November 3rd, 2011, 6:13 pm

It is really not so complicated. We live in a sort of binary world. Either things go as expected, or all coordinated plans fall apart. It is possible for people to make adjustments, so that things can fall apart in smaller increments.So what can we say about the probability that things will fall apart tomorrow, and the size of the increment before a new arrangement is settled? We can say a lot more than nothing.
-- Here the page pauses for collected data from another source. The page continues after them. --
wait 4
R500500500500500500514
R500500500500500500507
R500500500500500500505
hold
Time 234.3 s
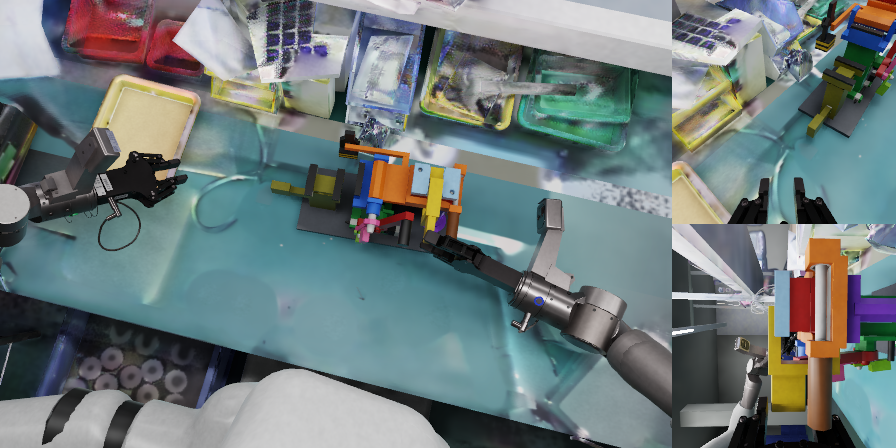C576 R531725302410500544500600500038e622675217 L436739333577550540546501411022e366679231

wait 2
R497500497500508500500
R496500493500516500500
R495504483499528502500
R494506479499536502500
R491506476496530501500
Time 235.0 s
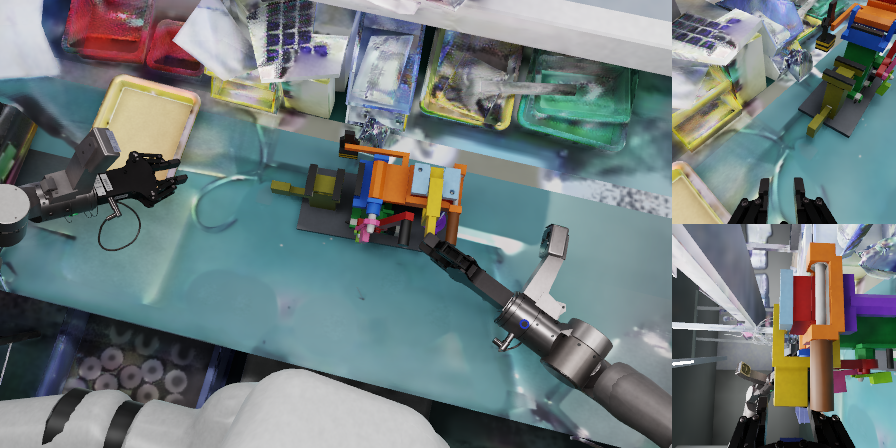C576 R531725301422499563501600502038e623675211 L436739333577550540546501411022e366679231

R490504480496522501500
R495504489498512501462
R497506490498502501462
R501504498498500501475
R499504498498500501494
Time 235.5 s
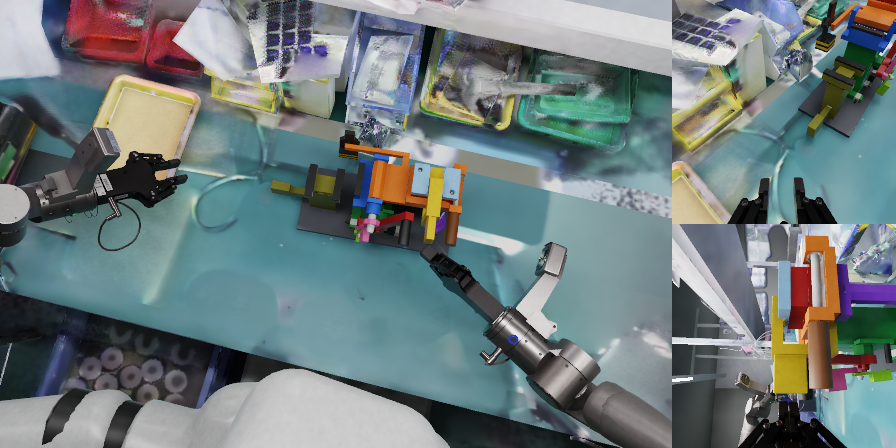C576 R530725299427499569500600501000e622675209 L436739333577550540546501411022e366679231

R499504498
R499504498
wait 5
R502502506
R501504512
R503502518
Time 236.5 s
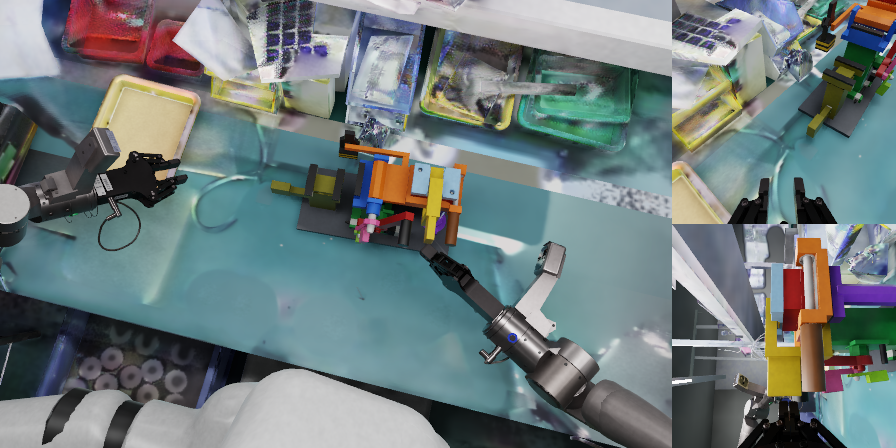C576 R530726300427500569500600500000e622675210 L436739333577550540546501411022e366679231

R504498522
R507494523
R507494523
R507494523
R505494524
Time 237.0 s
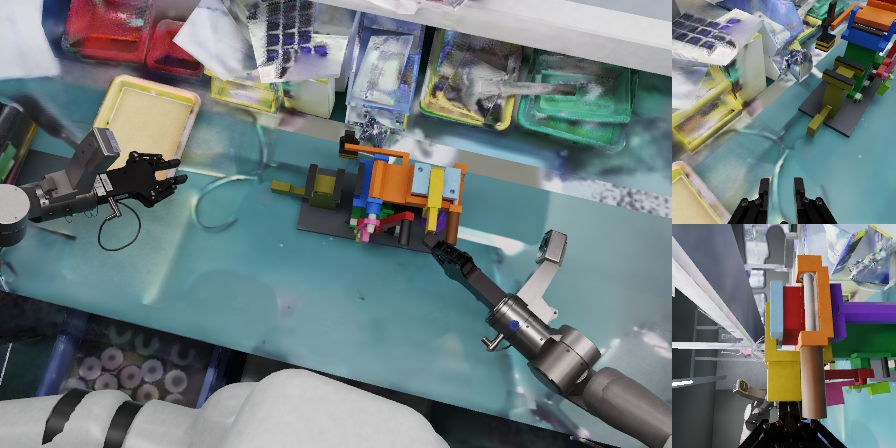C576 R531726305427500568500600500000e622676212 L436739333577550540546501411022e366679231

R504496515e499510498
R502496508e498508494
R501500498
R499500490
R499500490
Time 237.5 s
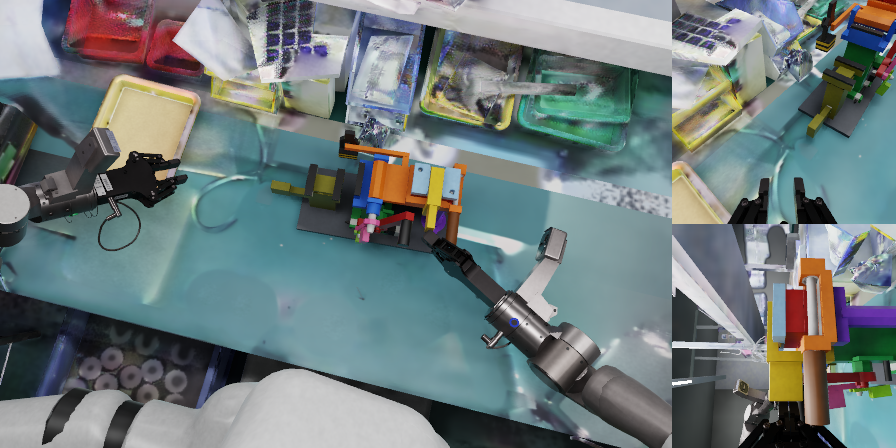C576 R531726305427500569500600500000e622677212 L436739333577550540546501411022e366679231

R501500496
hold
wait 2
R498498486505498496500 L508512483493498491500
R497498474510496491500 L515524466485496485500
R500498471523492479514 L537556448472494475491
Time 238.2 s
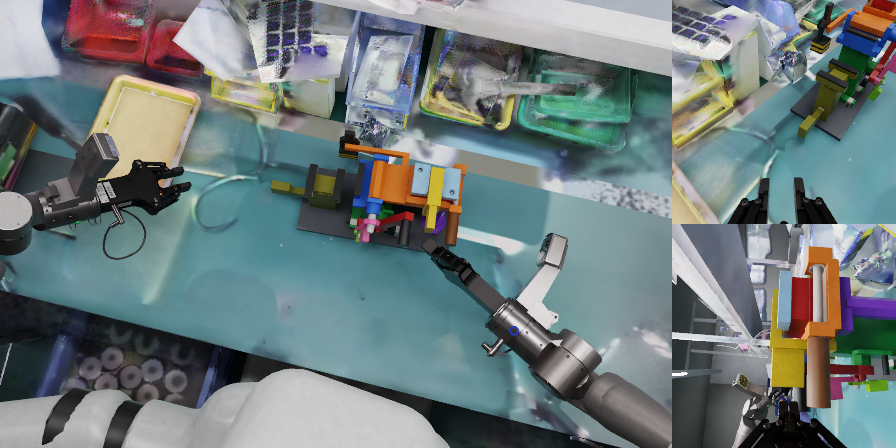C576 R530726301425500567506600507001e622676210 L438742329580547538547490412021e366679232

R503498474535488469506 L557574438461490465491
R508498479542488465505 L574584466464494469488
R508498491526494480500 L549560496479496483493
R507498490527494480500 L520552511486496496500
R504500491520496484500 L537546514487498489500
We can say that what will happen tomorrow is associated with what happened today and yesterday.The only problem has been the manner in which the association between tomorrow and today has been modeled. People say a stock which has moved 1 today and 1 yesterday, is likely to move the square root of 2 over the next two days. It is a nice model, but simply not calibrated with as many influences as are available.It is extremely basic, and a nice first step, to predict the next two moves in a single time series off previous moves in the same time series. But to get useful result, you have calibrate the model onto the larger class of stocks and other asset prices at different times. A stock is not just like itself recently, but also similar to many additional things, such as other stocks and assets at other times.Put differently, you can predict the volatility of something not by using random guess for tail thickness, but by assuming it is like the price of other things at other times. So tomorrow it could be like itself yesterday. Or it could be like wheat in 1979. I don't think anyone is pursuing certainty, rather they feel they are pulling stuff out of a hat when they plug the price of wheat in 1979 into their models.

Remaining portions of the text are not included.